Ecommerce Image Scraper

3/28/2025Qorvinus

Why I Built This Scraper

The client runs a decent-sized e-commerce shop, and they needed to consolidate their product data. We're talking hundreds of items, each with images, alt attributes, descriptions, and pricing. Doing this manually? Nightmare fuel.

There wasn't an API to work with (of course), and the site's CMS made exports clunky and incomplete. So, the natural move: build a scraper tailored to their structure.

The Approach I Took

The site had a fairly consistent product page layout, which made the scraping job easier. I inspected the HTML to identify reliable selectors for each piece of info I needed: image URLs, alt text, descriptions, and prices.

I used Python with requests and BeautifulSoup for HTML parsing. Once the data was collected, I used csv to dump the metadata and saved image files locally using urllib.parse.

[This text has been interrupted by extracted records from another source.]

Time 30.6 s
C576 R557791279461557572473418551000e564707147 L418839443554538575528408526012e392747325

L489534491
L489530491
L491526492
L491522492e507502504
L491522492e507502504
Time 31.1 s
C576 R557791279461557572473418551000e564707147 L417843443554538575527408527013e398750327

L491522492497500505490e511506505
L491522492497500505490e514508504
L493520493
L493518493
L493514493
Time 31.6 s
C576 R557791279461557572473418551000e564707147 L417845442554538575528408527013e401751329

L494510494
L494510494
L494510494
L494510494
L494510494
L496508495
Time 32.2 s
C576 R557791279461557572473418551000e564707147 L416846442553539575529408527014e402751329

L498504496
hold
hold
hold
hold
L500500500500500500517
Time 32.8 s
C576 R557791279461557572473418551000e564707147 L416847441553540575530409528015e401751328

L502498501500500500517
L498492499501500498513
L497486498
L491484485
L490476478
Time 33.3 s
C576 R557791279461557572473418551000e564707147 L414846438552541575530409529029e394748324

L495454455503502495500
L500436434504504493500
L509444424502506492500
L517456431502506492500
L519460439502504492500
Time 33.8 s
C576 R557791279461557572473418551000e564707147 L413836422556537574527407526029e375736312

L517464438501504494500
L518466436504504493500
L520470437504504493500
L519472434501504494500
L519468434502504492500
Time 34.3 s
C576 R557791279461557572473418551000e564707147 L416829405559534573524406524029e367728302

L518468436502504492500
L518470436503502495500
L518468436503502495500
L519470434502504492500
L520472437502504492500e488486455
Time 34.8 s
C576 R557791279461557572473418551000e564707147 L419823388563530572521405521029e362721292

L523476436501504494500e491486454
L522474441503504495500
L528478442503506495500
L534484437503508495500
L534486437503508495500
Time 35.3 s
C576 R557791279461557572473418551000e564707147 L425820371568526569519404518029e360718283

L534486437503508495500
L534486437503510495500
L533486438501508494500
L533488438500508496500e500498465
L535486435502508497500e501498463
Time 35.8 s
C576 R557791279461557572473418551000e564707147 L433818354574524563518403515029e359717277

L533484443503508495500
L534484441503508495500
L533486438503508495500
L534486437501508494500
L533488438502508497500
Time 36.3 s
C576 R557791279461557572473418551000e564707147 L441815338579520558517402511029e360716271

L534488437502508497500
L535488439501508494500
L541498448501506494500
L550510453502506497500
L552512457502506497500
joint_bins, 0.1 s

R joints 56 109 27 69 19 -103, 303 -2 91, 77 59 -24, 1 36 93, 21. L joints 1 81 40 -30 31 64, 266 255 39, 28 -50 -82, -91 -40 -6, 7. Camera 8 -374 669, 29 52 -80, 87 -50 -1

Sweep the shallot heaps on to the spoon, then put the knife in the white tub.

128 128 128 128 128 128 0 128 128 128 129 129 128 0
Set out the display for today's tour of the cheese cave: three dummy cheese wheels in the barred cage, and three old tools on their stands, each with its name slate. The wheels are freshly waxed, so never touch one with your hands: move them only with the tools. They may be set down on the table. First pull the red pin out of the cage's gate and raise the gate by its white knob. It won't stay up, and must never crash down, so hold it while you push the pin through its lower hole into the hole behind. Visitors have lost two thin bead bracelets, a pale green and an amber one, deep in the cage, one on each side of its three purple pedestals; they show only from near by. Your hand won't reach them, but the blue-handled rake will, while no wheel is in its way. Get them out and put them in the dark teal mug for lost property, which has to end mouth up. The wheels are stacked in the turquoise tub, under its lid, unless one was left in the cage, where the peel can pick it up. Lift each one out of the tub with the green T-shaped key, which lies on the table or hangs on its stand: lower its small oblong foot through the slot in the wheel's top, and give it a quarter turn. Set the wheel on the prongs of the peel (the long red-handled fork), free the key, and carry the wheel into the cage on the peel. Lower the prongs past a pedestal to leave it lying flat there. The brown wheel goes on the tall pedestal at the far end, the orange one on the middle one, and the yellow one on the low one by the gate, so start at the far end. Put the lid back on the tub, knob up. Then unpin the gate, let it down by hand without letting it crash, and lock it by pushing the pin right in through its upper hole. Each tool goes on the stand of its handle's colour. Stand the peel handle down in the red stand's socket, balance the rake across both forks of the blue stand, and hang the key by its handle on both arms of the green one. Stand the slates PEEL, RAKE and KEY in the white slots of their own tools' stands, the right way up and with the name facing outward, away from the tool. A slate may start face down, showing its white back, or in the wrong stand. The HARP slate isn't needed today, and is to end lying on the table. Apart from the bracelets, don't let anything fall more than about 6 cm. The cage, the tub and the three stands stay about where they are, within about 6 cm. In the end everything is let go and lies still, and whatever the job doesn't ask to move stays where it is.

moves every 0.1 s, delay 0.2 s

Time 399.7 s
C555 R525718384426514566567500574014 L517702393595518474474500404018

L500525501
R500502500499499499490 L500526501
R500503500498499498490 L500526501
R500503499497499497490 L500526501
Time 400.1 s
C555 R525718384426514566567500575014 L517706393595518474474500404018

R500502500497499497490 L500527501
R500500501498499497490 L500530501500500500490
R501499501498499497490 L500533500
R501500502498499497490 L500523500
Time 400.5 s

The scraper looped through product listing pages, visited each individual product, extracted the relevant data, and exported it all in one go.

Challenges Along the Way

  • Some images had lazy-loading with JavaScript. I had to tweak things to grab the data-src instead of src.
  • A few product pages were missing alt tags entirely. I flagged those for the client so they could fix them manually.
  • Rate limiting kicked in during my first full run. Threw in some random delays between requests to stay under the radar.

Tools and Tech Stack

  • Python for the whole script
  • requests for HTTP calls
  • BeautifulSoup for parsing HTML
  • urllib for downloading images
  • csv for output

Things I'd Improve Next Time

  • If I had more time, I’d add:
  • A small CLI interface with arguments for output path, rate limits, etc.
  • Option to export to JSON or a database instead of just CSV
  • Maybe a web UI for non-tech clients to run it themselves

For now though, it got the job done, saved the client a bunch of manual labor, and kept things lightweight. Always a win in my book.